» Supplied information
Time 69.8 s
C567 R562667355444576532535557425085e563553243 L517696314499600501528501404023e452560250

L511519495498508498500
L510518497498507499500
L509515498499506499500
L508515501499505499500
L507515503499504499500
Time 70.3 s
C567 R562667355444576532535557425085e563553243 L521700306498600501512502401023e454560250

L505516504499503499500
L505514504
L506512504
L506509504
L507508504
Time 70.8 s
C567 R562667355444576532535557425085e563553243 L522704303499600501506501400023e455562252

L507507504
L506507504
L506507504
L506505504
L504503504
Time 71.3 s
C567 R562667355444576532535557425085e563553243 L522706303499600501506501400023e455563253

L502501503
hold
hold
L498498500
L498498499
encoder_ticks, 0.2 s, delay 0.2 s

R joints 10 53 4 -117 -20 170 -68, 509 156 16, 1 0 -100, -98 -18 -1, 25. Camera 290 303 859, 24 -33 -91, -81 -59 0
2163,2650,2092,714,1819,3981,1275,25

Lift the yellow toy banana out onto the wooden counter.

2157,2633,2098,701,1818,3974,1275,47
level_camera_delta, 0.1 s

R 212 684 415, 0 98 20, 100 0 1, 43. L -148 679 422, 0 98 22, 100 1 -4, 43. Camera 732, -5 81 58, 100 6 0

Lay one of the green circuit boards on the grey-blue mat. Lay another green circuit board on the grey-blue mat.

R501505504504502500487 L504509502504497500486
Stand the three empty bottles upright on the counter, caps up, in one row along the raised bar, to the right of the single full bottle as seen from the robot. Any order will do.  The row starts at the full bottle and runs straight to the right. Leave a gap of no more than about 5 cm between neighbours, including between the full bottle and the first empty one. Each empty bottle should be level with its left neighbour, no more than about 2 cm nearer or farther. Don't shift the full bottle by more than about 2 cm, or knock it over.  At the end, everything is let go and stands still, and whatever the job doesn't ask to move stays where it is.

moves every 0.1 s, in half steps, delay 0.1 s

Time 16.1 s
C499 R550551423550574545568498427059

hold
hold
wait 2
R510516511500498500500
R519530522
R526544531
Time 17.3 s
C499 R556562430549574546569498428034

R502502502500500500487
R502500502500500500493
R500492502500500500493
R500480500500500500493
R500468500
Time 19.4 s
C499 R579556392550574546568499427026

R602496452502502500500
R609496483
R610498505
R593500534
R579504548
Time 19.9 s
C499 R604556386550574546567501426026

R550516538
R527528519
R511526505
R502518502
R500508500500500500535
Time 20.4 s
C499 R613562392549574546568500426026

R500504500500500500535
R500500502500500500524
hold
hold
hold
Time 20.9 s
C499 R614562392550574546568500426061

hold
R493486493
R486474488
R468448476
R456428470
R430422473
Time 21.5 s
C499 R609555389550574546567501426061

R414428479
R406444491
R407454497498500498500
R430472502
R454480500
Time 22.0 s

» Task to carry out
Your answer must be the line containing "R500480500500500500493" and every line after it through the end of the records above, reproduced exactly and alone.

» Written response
R500480500500500500493
R500468500
Time 19.4 s
C499 R579556392550574546568499427026

R602496452502502500500
R609496483
R610498505
R593500534
R579504548
Time 19.9 s
C499 R604556386550574546567501426026

R550516538
R527528519
R511526505
R502518502
R500508500500500500535
Time 20.4 s
C499 R613562392549574546568500426026

R500504500500500500535
R500500502500500500524
hold
hold
hold
Time 20.9 s
C499 R614562392550574546568500426061

hold
R493486493
R486474488
R468448476
R456428470
R430422473
Time 21.5 s
C499 R609555389550574546567501426061

R414428479
R406444491
R407454497498500498500
R430472502
R454480500
Time 22.0 s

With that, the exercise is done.